Goldman Sachs says the dollar slump is over.
The greenback has rallied almost 1% from the one-year low of last week, extending gains even after April payrolls data showed the weakest job growth in seven months.
Goldman Sachs says the post-payrolls rally shows that market expectations for growth and Federal Reserve interest-rate increases have fallen too far, too fast, positioning the currency for a rebound.
Strategists at Societe Generale SA and Brown Brothers Harriman & Co. are less bullish, saying a broader dollar recovery will depend on further economic data.
“We remain dollar bullish and think the trajectory is higher from here,” said Robin Brooks, Goldman Sachs’s New York-based chief currency strategist.
“The reaction on Friday to a meaningfully weaker-than-expected payrolls was telling: We had a disappointing jobs number and the dollar actually bounced.”
Brooks estimates that the dollar will gain 15% in the next two years as US monetary policy normalises.
This is not the first time Goldman Sachs has reiterated its dollar-bullish stance in recent months, a view that has not always panned out.
The bank closed a dollar position against a equally weighted basket of euro and yen in February, one of its top trade recommendations for 2016, with a potential loss of about 5%.
The dollar saw its biggest advance in six months last week, paring its 2016 decline to 4.1%.
The dollar fell for a third straight month in April, the longest stretch since before it embarked on a 20% rally in July 2014, on speculation the Fed will take a slower path to raising rates as it factors in headwinds from slowing global economic growth.
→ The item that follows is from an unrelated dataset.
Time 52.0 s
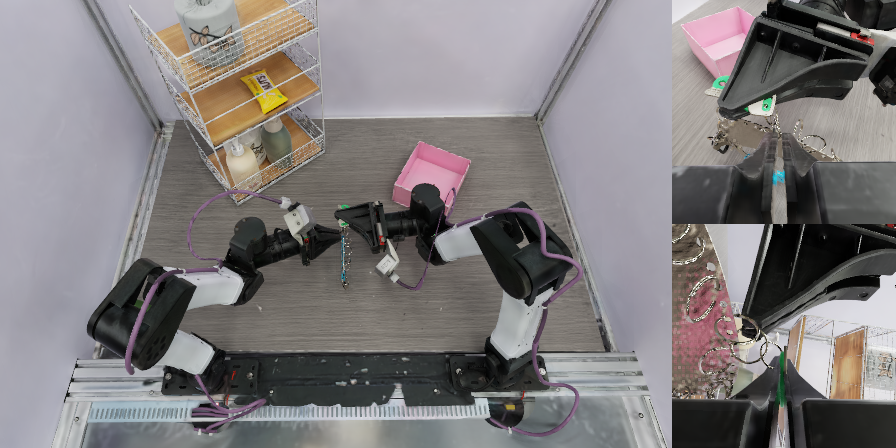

The Bloomberg Dollar Spot Index, which tracks the greenback versus 10 peers, was little changed as of 11.52am in New York, after climbing 1.5% last week, the most since November 6. The U.S. currency rose 0.8% to 109.17 yen, touching the highest since April 27.
While Fed policy makers have talked up the potential for rate hikes in the near term, reiterating that June’s FOMC meeting will be “live” and forecasting two potential rate increases this year, markets are not convinced.
Traders have already discounted the likelihood of any Fed action before the fall, predicting just a 4% change of a rate hike next month.
“The key issue facing the foreign exchange market is whether the modicum of strength the US dollar demonstrated lat week is the beginning of a sustainable move,” said Marc Chandler of Brown Brothers Harriman.